Dialogue and collaboration are essential, he said, but unity will not be the result of human effort, “but rather of the Holy Spirit, who sees our good will.”

Pope Francis, celebrating his first Christian unity week as pope, said that “two great popes, Blessed John XXIII and Blessed John Paul II,” felt the urgency of Jesus’ prayer that his disciples be one. They dedicated so much of their energy and teaching to ecumenism that the search for Christian unity has become “an essential dimension” of papal ministry, he said.

“We can say also that the journey of ecumenism has allowed us to come to a deeper understanding of the ministry of the successor of Peter, and we must be confident that it will continue to do so in the future,” he said.

In his apostolic exhortation, “Evangelii Gaudium” (“The Joy of the Gospel”), Pope Francis wrote, “It is my duty, as the bishop of Rome, to be open to suggestions which can help make the exercise of my ministry more faithful to the meaning which Jesus Christ wished to give it and to the present needs of evangelization.”

He noted how how Blessed John Paul, in his1995 encyclical on ecumenism, “Ut Unum Sint” (“That All May be One”), “asked for help in finding ‘a way of exercising the primacy which, while in no way renouncing what is essential to its mission, is nonetheless open to a new situation.'” Pope Francis said, “We have made little progress in this regard.”

Pope Francis told the thousands of people who filled the Basilica of St.
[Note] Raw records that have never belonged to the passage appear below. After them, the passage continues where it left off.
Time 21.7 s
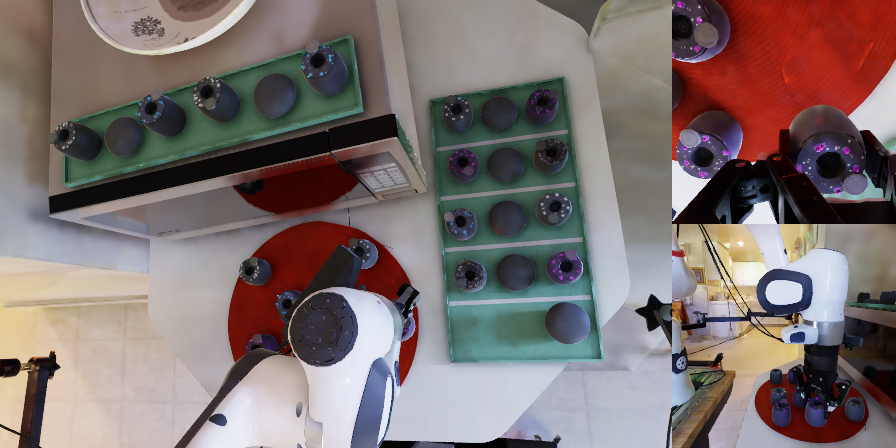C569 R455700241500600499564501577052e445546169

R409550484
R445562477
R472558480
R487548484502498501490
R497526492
Paul for the evening prayer service that it is unacceptable to consider “divisions in the church as something natural, inevitable,” because “divisions wound Christ’s body (and) they impair the witness which we are called to give to him before the world.”

“We have all been damaged by these divisions,” the pope said, and all share an obligation “to persevere with humility and trust” in the search for unity.

As Pope Francis was leaving the basilica, his liturgical master of ceremonies, Msgr. Guido Marini, pointed out to him the basilica’s newest mosaic: a portrait of Pope Francis added in December to the series of mosaic portraits of all the popes since St. Peter.